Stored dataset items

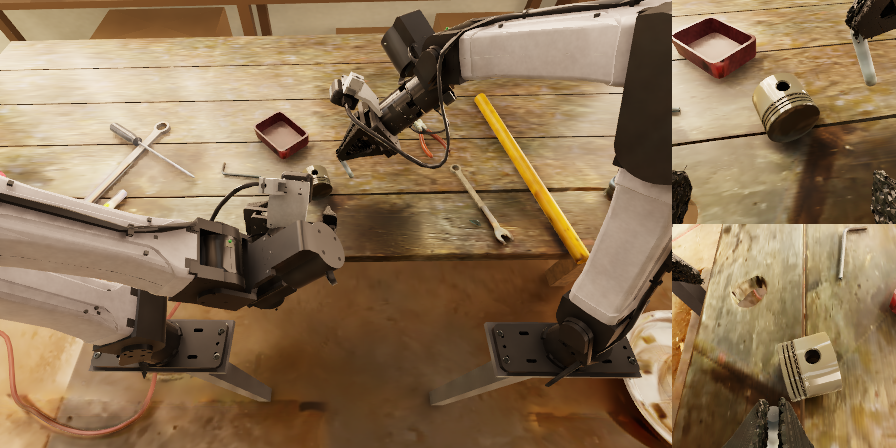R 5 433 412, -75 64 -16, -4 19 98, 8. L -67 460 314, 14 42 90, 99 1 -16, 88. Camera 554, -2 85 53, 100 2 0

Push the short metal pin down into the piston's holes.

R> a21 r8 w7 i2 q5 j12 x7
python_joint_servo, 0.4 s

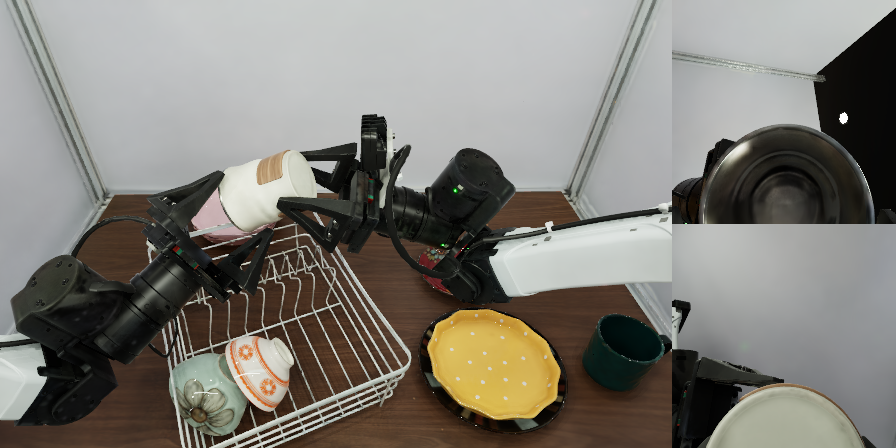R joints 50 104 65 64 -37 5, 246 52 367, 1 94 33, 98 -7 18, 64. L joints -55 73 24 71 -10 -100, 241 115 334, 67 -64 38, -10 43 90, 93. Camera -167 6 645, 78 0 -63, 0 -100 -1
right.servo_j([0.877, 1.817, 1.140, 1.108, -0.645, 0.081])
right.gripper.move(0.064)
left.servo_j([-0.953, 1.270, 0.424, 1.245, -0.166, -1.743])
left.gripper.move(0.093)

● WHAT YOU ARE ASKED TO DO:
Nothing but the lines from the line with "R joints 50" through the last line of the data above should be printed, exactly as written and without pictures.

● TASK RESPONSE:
R joints 50 104 65 64 -37 5, 246 52 367, 1 94 33, 98 -7 18, 64. L joints -55 73 24 71 -10 -100, 241 115 334, 67 -64 38, -10 43 90, 93. Camera -167 6 645, 78 0 -63, 0 -100 -1
right.servo_j([0.877, 1.817, 1.140, 1.108, -0.645, 0.081])
right.gripper.move(0.064)
left.servo_j([-0.953, 1.270, 0.424, 1.245, -0.166, -1.743])
left.gripper.move(0.093)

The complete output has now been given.